第3話 影灯の宿

雨が降っていた。

しとしと、とやわらかいのに、冷たい雨。結は肩までしみ込んだ旅装を無言で絞りながら、ぽつりとつぶやいた。


「……師匠、また雨宿りもせずに、こんな山道を……」

「雨が降るからって立ち止まってたら、人生は乾かないよ」

前を行く男――楓は、相変わらずの調子で肩をすくめる。


眼帯に華奢な身体、見た目は女性に近いのに、言葉の節々に俗っぽさがにじむ。

「ついておいで、そろそろ村が見える」


その言葉どおり、竹林を抜けた先に、小さな宿場町が顔を覗かせていた。夕闇の中、ぽつりぽつりと灯る提灯の光が、ぼやけてゆれている。


「……変ですね」

結は立ち止まる。

「灯りはついているのに、人の気配がまるでない」


「ま、よくあることさ」

楓は一歩先へ進み、村の境を軽く跨ぐ。

「妖怪でも、疫病でも、悪意でも。何かが“溜まってる”場所ってのは、空気でわかるもんだ」


結は二刀の柄に自然と手を添えた。

気配は――“沈黙”だ。それが何より怖い。





村の真ん中、かつては旅籠だったと思われる建物に二人は腰を落ち着けた。空き家だが、雨を凌げるだけましだった。


「……あの、お団子、美味しそうでした」

結がぽつりと漏らす。乾かした布の下、手足をあたためながら。


「買えばよかったのに」

「買うような人、もういなかったじゃないですか」


「まあね」

楓はくつろぎながら、懐から小瓶を取り出す。

「雨宿りの酒。贅沢な時間だ」

「……師匠、昼から酒ですか?」


いつものやり取りだった。だがそのとき、ぴしゃりと戸が鳴る音がした。


結は即座に立ち上がり、刀を抜きかける。

楓も身を起こした。酒瓶を床にそっと置く。


「結、目を凝らして。……ここは、宿場“だった”だけの話だ。今は――」


戸が開いた。

外に立っていたのは、七、八歳の女の子だった。白装束に濡れ髪、足は裸足。顔は……笑っていた。

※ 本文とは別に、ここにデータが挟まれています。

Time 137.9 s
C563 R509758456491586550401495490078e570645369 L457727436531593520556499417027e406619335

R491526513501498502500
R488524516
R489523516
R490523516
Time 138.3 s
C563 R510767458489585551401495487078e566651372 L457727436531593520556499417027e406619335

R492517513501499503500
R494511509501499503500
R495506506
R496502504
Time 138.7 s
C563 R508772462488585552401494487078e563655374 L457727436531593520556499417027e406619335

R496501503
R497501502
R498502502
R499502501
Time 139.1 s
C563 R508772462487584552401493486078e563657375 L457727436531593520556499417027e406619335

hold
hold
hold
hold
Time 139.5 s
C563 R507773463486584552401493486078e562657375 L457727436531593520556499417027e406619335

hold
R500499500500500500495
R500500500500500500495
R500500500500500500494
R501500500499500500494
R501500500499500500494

「お兄ちゃんたち、泊まりにきたの? じゃあ、あたしが案内するよ」


ぞわりと、結の背を冷気が這い上がった。


「……あなた、名前は?」

「あやめ、っていうの。じゃ、ついてきて?」


にこにこと手招きする少女。

だがその背後、地面に落ちた影が、少女と逆方向に動いていた。


「師匠、これは――」


「影灯(かげび)だな」

楓が立ち上がる。

「昔話にある。宿に現れては、客を影だけに変える妖怪さ」


「成仏、しますか?」

「どうかな。でも――止めることはできる」


結は即座に二刀を抜いた。





「お願い、遊ぼうよ」

あやめの影が、ずるりと地を這う。

もう少女の形ではない。まるで黒い人型の霧。目も鼻も口もなく、腕だけが異様に長い。


「なら――遊んであげます」

結は踏み込み、刃を十字に振るった。


斬撃は確かに影を裂いた。が、黒い霧はすぐにまた形を成す。

影の腕が鞭のように振り下ろされ、結の頬をかすめた。


「っ……この!」


再び斬り伏せ、今度は札を投げつける。

結が使える札は、動きを一時的に止めるだけ――それでも、一瞬の隙は作れる。


「今です!」


楓は軽やかに立ち、封印の札を一枚、指先でなぞった。自身の血で呪を描き、静かに唱える。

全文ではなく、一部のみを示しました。